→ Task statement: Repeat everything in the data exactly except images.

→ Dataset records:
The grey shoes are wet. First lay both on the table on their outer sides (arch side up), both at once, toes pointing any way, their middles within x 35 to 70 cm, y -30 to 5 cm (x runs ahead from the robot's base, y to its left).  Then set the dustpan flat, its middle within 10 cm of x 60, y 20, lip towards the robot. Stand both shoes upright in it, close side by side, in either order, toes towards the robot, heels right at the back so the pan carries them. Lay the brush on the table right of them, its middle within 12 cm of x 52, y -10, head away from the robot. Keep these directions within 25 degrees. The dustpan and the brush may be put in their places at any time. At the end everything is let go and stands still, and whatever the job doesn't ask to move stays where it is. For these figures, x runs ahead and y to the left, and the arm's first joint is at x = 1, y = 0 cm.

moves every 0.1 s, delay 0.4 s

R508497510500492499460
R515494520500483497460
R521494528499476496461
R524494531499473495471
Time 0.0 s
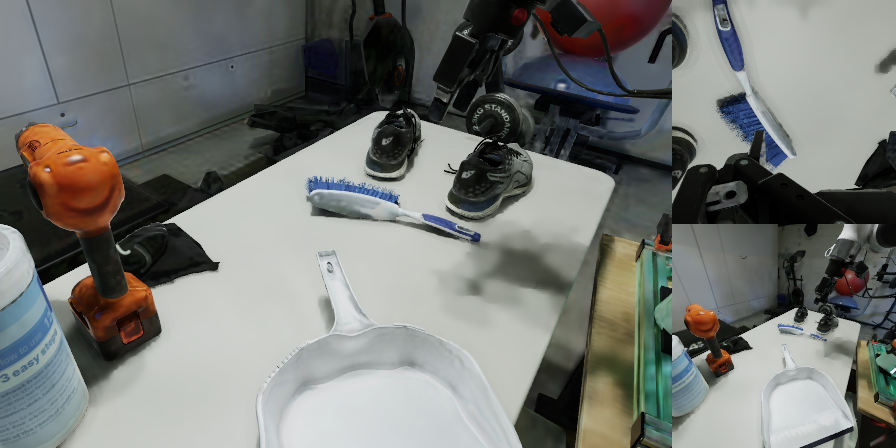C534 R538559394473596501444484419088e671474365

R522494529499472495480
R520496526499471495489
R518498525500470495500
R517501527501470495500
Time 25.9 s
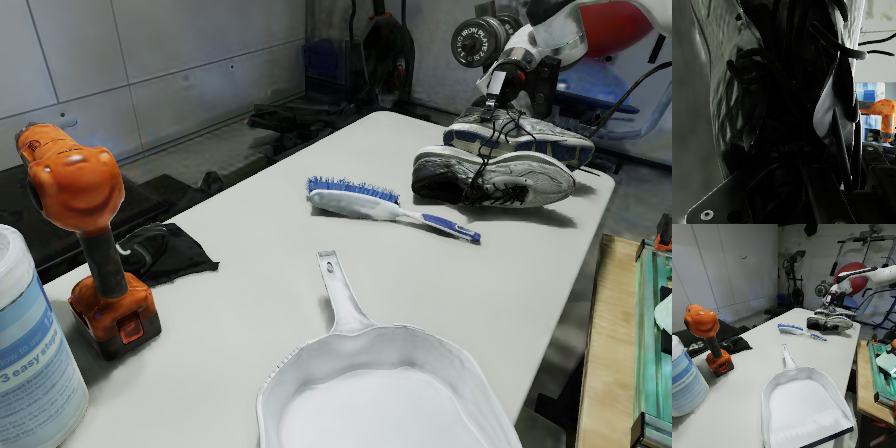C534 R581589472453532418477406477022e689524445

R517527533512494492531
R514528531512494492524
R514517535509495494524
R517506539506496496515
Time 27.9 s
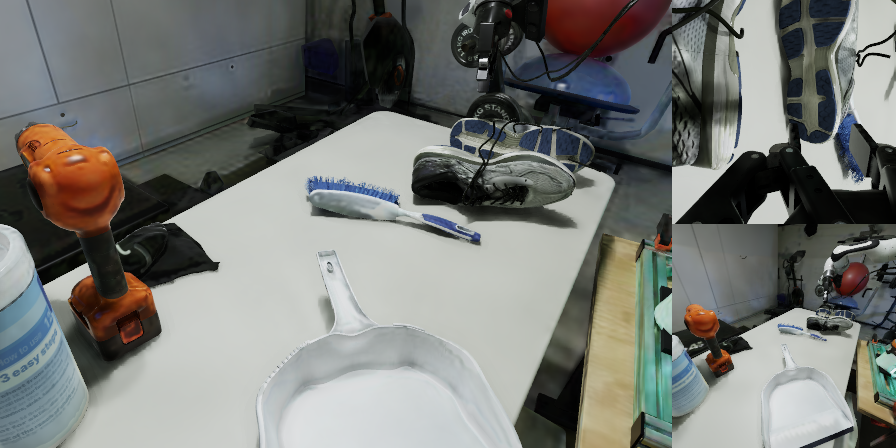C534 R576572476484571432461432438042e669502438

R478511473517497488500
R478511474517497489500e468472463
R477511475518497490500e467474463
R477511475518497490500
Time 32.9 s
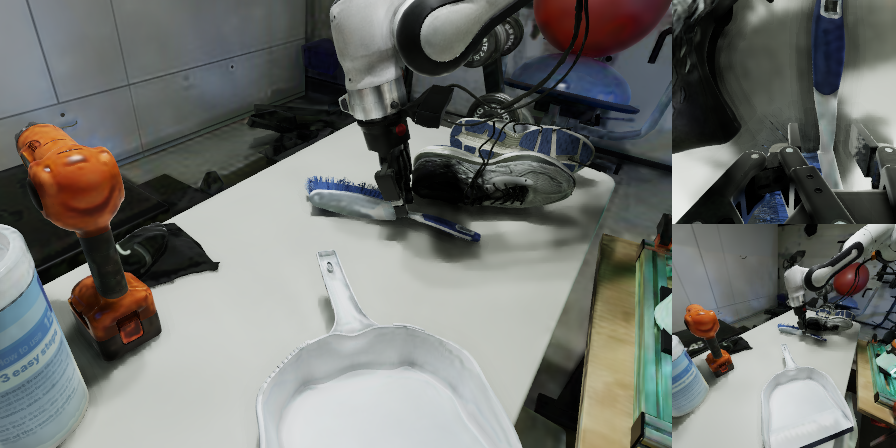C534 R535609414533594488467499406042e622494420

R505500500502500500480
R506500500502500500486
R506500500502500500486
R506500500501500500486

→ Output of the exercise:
The grey shoes are wet. First lay both on the table on their outer sides (arch side up), both at once, toes pointing any way, their middles within x 35 to 70 cm, y -30 to 5 cm (x runs ahead from the robot's base, y to its left).  Then set the dustpan flat, its middle within 10 cm of x 60, y 20, lip towards the robot. Stand both shoes upright in it, close side by side, in either order, toes towards the robot, heels right at the back so the pan carries them. Lay the brush on the table right of them, its middle within 12 cm of x 52, y -10, head away from the robot. Keep these directions within 25 degrees. The dustpan and the brush may be put in their places at any time. At the end everything is let go and stands still, and whatever the job doesn't ask to move stays where it is. For these figures, x runs ahead and y to the left, and the arm's first joint is at x = 1, y = 0 cm.

moves every 0.1 s, delay 0.4 s

R508497510500492499460
R515494520500483497460
R521494528499476496461
R524494531499473495471
Time 0.0 s
C534 R538559394473596501444484419088e671474365

R522494529499472495480
R520496526499471495489
R518498525500470495500
R517501527501470495500
Time 25.9 s
C534 R581589472453532418477406477022e689524445

R517527533512494492531
R514528531512494492524
R514517535509495494524
R517506539506496496515
Time 27.9 s
C534 R576572476484571432461432438042e669502438

R478511473517497488500
R478511474517497489500e468472463
R477511475518497490500e467474463
R477511475518497490500
Time 32.9 s
C534 R535609414533594488467499406042e622494420

R505500500502500500480
R506500500502500500486
R506500500502500500486
R506500500501500500486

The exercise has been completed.